Le djihadisme est une épine dans l’épaisseur de la pensée. Ce poison mortel de nos civilisations est un défi lancé à la connaissance. Il a surgi alors que nous pensions que la chute du communisme nous protégeait de toute nouvelle guerre mondiale et que nous nous orientions vers une ère merveilleuse où les conflits seraient abolis. Combien de générations avant nous se sont laissées piéger par l’idée que futur serait exempt de toute guerre et que désormais nous allions vivre de grands moments où la douleur serait absente ? Nous devons comprendre l’intimité de ces aspirants à la mort. Et pourtant il me semble qu’à chaque fois que je lis une tentative d’explication globale, reviennent en boucle les stéréotypes, les lignes de fractures, les mise à distance frappée de nullité, le mépris culturel, les approximations. Le djihadisme en Afghanistan n’est pas le même qu’à Molenbeek. Les

profils des auteurs d’attentats sont extrêmement divers. La situation des musulmans n’est pas la même en Catalogne qu’en banlieue parisienne. Et s’il existe des discours communs de haine, d’homophobie, de misogynie, de décadence en général, et de retour à un passé mythifié, les circonstances sociales et particulières de création de ces mouvements ne peuvent être assimilées. Les explications essentialistes, qui privilégient une essence violente de l’islam, se heurtent au pacifisme du milliard de musulman dans le monde. Les explications marxistes, basées sur une vision purement économique de l’émergence de ces mouvements, échouent sur les aspects identitaires de ces phénomènes. Le djihadisme est une affirmation violente en même temps qu’une expression de malaise, un cri de guerre en même temps qu’un acte d’esthétique débordant de la toile, une négation de l’autre en même temps qu’un acte désespéré d’une assimilation désirée, une reconnaissance de cet autre, une haine de soi en même temps qu’un furieux désir d’amour

contrarié. Et sans doute bien d’autres aspects. La mort qu’accordent les polices du monde entier à ce type de criminel ne nous permet pas de comprendre, juste de déplorer.

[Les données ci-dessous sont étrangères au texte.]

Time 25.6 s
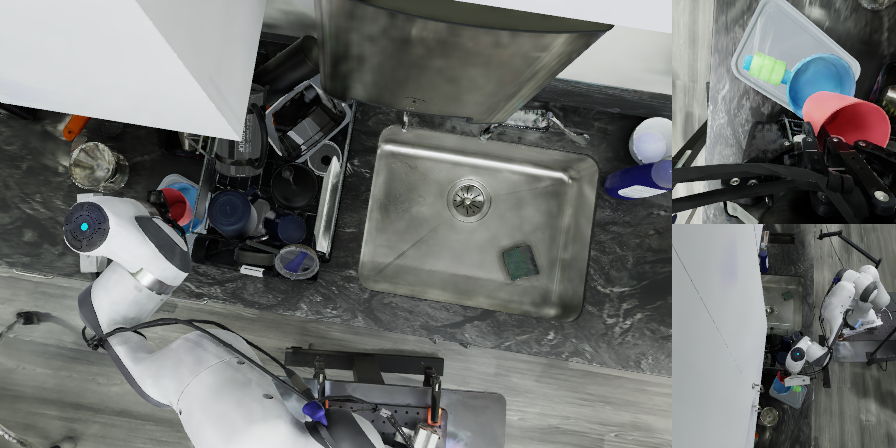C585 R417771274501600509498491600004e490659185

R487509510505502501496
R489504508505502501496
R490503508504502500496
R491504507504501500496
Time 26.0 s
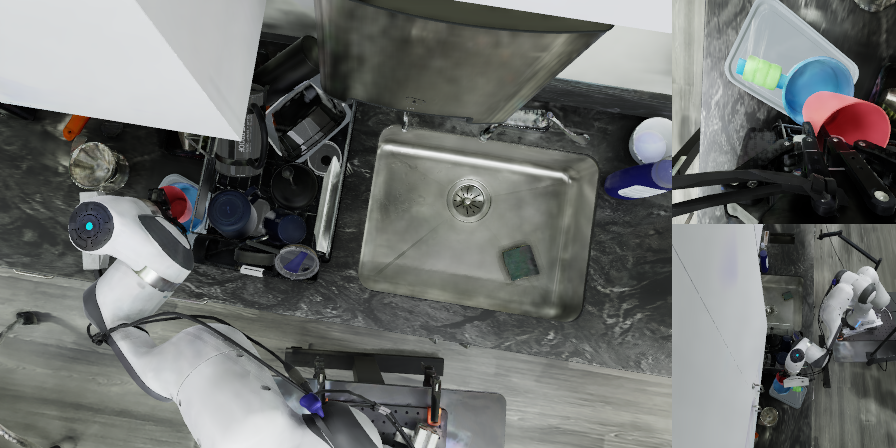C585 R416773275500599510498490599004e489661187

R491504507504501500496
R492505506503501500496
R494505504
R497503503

Suive une piste particulière et savoir reconnaître ce qu’elle a d’universel, voilà qui est un problème insoluble. Les événements sont le résultat d’invariants, mais ils sont aussi inscrits dans une histoire singulière. Il faut s’arrêter à une certaine distance pour éviter de voir ces particularités et inscrire ce destin dans un autre qui transcende l’individu. Plus on s’approche du sujet plus celui-ci nous

échappe. Et plus nous sommes loin, plus nous ne comprenons rien. Il ne nous parvient que des bribes, des discours déformants, de marques extérieures d’une histoire écrite à l’intérieur d’une humanité. L’histoire d’une catastrophe industrielle est aussi celle des personnes qui l’on provoquée ou qui n’ont pas voulu s’y opposer. Des milliers de vies n’ont pas pris la dimension du risque et l’ont laissé éclater. La spoliation des richesses par un groupe toujours de plus en riche, au détriment et grâce au plus grand nombre, n’est-ce pas le résultat d’un opportunisme et d’un cynisme assassins d’un côté et d’une certaine dose de lâcheté de l’autre ?

Le monde est une écume qui se meurt à nos pieds. Il nous envoie ses vagues et nous ne savons pas comment s’il nous faut retenir l’eau ou y plonger immédiatement. Chaque nouvelle ondulation conduit à notre plus grand égarement encore. Les vieux se réfugient à l’écart du monde : ils ne veulent plus des nouvelles que leur charrie la mer, seule compte la succession des jours. Nous sommes des ignorants et nous le resterons.